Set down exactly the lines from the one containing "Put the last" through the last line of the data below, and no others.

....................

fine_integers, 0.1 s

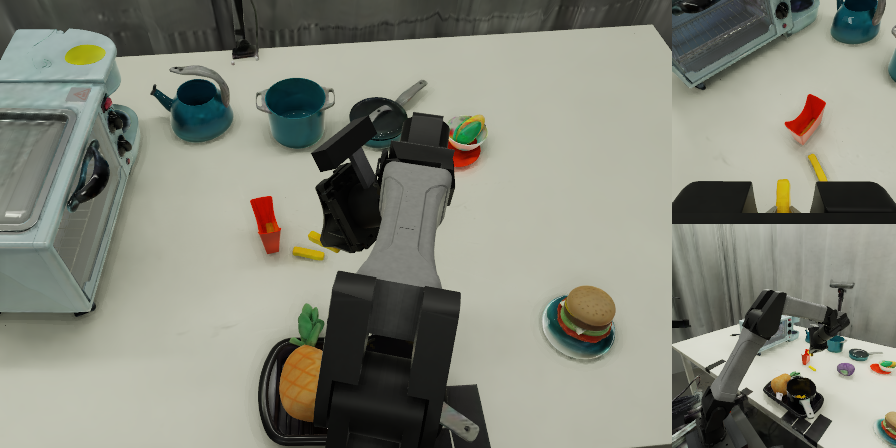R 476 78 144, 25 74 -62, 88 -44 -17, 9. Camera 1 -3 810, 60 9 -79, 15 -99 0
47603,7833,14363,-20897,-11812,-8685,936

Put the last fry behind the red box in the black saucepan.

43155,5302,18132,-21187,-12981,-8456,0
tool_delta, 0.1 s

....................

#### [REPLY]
Put the last fry behind the red box in the black saucepan.

43155,5302,18132,-21187,-12981,-8456,0
tool_delta, 0.1 s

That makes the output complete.